At the IBEX-Hi energy band centered on 4.29 keV, we observe a characteristic change in ribbon emissions. The emission region appears much broader than it does at lower energy passbands. Furthermore, both the spatial retention model (Schwadron & McComas 2013) and ring-beam model (Zirnstein et al. 2018) show significant departures from the observations. We note in particular the broad low-latitude emission southward of the nose, which does not appear in either model. It is possible that this emission region comes not from secondary solar wind, but instead from neutral atoms generated through charge-exchange with pickup and suprathermal protons in the inner heliosheath (Siewert et al. 2012).

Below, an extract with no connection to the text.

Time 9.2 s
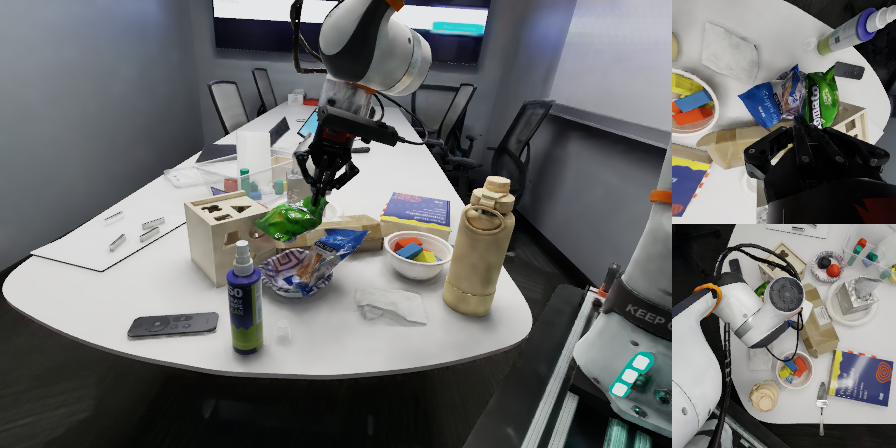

ENA emissions from a secondary suprathermal source extend above 5 keV, since suprathermal protons have energies up to many tens of keV. Observations by Cassini/INCA at energies of 5.2–55 keV show the existence of a "belt" (Krimigis et al. 2009), a high-intensity broad band of ENA emission across the sky. The belt is a relatively stable feature as a function of observed Cassini/INCA energies (Dialynas et al. 2013, 2017). While secondary suprathermal atoms likely contribute to the sources of ENAs above 5 keV, it is not understood currently whether there is a physical relationship between the IBEX ribbon and the belt.

The ribbon flux adds to the comparatively broad GDF emissions from the inner heliosheath. Schwadron et al. (2011) were the first to develop and apply a sophisticated technique for separating the ribbon flux from the GDF using the first year of IBEX data. Schwadron et al. (2014) provided a second study that applied the ribbon separation techniques to the first five years of IBEX data from 0.2 to 4.29 keV, enabling the first maps of the ribbon and the GDF across the full sky of ENA emissions.

One of the key results derived from the 5 year ribbon separation analysis (Schwadron et al. 2014) is an all-sky map of line-of-sight integrated pressure. These maps show a broad suprathermal pressure build-up centered near the nose, but deflected ∼20° south of the interstellar upwind direction. The southward deflection in the pressure maximum is consistent with the effects of the interstellar magnetic field's asymmetric draping around the heliopause nose. Given an interstellar magnetic field direction near the ribbon center, the pressure exerted by the interstellar magnetic field through the heliopause also has a maximum shifted southward from the upwind direction. The observed southward shift pressure maximum in ENAs is also consistent with the expected maximum pressure in the outer heliosheath's nearly sub-Alfvénic flow (Fuselier & Cairns 2013). The southern shift of the LOS-integrated ENA pressure confirms that the pressure from suprathermal ions observed by IBEX plays a fundamental role in the pressure balance maintained throughout the heliosheath.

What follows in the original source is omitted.